There is no way to nail down a mechanism that isn't physical and anonymous (i.e. doe not know the context of what it is connected to), and trying to claim that inanimate objects are self-aware is a bit of a stretch. We reach the conclusion that there is no good way to describe aware experience arising from the physical.
Nor do any simple metaphysical notions of "soul" work, as any metaphysical system run into similar issues (if there is a soul, then by what process does it give rise to awareness)
So analyzing the process of detecting a disk on a screen is somehow supposed to permit conclusions on consciousness?
Well, my cat meows when I switch on the light so I suppose I should write about how "Electricity suggests language development is intrinsic in mammals"
Yes. When a person is conscious of a disk on the screen, their brain scans look very different from when they do not detect the disk. And there isn't just one part of the brain that changes. I'm not saying fMRI is a great tool for this, but it seems like a pretty clear conclusion.
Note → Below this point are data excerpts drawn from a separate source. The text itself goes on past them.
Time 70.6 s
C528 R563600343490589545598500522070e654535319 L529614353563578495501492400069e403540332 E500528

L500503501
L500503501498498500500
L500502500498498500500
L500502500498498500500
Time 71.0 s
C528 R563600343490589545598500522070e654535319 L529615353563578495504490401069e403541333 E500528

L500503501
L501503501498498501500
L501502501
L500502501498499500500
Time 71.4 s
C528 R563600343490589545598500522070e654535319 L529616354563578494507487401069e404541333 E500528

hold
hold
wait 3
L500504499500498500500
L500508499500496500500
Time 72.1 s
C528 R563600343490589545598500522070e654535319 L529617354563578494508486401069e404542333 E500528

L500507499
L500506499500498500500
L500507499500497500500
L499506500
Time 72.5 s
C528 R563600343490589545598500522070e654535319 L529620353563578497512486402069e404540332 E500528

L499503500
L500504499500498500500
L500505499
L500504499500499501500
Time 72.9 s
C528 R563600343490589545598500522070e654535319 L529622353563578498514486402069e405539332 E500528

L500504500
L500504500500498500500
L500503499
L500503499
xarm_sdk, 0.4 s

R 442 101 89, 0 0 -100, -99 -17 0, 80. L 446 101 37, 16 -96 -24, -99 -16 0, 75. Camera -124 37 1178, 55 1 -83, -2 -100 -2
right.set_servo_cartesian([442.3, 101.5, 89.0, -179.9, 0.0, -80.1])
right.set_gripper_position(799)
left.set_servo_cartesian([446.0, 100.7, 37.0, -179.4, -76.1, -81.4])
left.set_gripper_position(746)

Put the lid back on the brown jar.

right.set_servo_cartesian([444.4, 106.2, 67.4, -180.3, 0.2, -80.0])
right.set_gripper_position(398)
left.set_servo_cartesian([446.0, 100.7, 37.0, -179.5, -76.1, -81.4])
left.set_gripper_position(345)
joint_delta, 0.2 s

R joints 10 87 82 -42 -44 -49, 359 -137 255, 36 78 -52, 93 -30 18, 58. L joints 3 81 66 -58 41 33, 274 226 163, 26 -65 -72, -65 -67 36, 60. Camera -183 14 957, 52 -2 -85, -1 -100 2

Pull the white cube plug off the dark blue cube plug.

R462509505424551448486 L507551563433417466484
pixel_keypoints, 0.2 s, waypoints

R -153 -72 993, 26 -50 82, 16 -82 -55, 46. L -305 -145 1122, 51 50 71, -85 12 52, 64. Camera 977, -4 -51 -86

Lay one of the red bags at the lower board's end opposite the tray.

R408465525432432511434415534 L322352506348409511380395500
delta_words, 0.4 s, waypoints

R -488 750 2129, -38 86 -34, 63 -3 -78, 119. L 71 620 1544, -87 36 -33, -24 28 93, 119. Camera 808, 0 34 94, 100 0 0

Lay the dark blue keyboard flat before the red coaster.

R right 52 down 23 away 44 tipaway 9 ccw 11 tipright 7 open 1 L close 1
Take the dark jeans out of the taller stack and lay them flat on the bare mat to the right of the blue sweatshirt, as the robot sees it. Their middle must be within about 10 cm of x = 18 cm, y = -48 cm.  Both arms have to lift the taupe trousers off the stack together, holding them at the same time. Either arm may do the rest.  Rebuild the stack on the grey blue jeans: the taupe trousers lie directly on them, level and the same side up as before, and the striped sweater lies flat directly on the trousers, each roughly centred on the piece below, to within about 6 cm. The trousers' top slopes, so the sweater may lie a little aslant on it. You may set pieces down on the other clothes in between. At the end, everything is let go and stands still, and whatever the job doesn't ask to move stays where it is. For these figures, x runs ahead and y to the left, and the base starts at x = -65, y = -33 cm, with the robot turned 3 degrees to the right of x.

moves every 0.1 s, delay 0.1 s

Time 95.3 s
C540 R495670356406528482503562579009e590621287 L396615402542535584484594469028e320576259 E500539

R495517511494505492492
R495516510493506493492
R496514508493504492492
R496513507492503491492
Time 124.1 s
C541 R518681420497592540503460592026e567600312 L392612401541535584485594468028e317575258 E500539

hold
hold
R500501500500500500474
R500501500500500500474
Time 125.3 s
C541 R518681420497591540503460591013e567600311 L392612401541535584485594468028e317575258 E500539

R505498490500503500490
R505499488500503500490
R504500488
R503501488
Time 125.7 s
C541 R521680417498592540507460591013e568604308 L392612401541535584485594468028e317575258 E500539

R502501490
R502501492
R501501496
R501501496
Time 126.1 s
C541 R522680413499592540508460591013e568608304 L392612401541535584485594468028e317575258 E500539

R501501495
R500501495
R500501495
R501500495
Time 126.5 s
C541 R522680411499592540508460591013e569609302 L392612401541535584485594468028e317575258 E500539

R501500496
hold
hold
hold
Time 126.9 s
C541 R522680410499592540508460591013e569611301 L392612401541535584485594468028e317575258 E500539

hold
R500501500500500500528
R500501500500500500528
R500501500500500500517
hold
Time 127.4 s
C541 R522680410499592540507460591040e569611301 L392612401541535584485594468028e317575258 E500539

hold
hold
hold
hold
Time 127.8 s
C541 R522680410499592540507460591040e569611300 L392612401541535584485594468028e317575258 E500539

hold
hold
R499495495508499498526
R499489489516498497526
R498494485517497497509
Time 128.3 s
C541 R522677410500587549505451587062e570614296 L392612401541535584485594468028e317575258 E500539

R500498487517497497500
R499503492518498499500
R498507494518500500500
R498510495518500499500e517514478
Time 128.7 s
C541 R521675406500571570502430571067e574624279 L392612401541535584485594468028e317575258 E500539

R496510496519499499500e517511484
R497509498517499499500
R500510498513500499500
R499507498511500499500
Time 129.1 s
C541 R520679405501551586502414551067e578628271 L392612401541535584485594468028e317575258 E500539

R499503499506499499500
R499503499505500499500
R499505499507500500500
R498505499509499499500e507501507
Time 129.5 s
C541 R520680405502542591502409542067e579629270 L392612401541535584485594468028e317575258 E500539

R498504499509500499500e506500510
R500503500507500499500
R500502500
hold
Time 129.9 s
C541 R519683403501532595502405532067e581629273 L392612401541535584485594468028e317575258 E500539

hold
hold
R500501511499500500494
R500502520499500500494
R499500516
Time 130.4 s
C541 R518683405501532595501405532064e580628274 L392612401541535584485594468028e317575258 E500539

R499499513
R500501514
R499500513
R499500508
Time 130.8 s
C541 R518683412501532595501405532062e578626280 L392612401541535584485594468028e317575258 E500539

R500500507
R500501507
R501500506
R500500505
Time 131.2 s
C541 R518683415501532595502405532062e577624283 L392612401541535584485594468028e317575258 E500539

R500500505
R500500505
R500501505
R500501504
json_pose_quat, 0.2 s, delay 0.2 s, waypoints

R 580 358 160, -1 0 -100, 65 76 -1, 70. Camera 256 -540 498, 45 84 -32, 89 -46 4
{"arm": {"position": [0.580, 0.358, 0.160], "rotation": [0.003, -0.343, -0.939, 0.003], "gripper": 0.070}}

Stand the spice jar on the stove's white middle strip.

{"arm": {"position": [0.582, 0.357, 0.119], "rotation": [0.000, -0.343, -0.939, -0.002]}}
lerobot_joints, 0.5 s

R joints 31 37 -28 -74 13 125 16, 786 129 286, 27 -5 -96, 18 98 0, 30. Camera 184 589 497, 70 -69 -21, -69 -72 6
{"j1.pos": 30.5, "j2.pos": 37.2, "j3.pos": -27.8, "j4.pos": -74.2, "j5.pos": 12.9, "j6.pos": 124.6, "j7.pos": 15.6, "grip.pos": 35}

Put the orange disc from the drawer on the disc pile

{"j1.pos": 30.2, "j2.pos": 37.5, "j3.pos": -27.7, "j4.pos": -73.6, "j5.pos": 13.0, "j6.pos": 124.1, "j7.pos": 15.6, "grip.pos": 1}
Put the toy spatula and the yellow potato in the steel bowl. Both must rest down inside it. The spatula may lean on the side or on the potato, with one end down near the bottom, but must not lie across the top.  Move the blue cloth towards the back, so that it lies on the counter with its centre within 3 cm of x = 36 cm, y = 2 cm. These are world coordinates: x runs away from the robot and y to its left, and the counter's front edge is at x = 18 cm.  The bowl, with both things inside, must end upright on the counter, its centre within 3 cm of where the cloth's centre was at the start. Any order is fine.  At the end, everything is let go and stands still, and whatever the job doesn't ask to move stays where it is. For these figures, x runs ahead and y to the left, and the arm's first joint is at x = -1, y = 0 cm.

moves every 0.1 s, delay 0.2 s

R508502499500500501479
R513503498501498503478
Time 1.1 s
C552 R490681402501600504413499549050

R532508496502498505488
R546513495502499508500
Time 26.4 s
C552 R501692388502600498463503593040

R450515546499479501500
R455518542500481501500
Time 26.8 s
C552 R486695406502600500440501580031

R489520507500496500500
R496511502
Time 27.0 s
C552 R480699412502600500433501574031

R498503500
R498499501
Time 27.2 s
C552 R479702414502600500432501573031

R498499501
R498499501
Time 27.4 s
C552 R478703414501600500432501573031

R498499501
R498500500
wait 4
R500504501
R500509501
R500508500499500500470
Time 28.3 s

The fact that it's such a small thing that they're testing is what makes the large reaction so interesting. They were trying to determine what part of the brain is involved in detecting an object, but just that tiny bit of awareness seems to be widely spread out.
It gets even sillier when you consider that the criteria for what things are considered conscious seems to be quite arbitrary. They say a human is conscious. Is a dog? I think most people would agree if a human is conscious a dog is. Is a squirrel? I think most people would agree. Is a lizard? Maybe. Is a spider? eh... Is a worm? well some might only have ~300 neurons... Is a plant? Well, no neurons, but they technically do react to stimuli...
How about a rock? Well it certainly doesn't have any neurons and doesn't react to stimuli but what is so special about neurons and reacting to stimuli anyway? The concept of a threshold for consciousness doesn't seem to hold any weight to it. It has nothing backing it up.
When two particles interact with each other is a barrier of consciousness formed? Are all systems conscious? Is the universe conscious? Are all possible systems made up of all the connections of all the constituent parts of the universe conscious?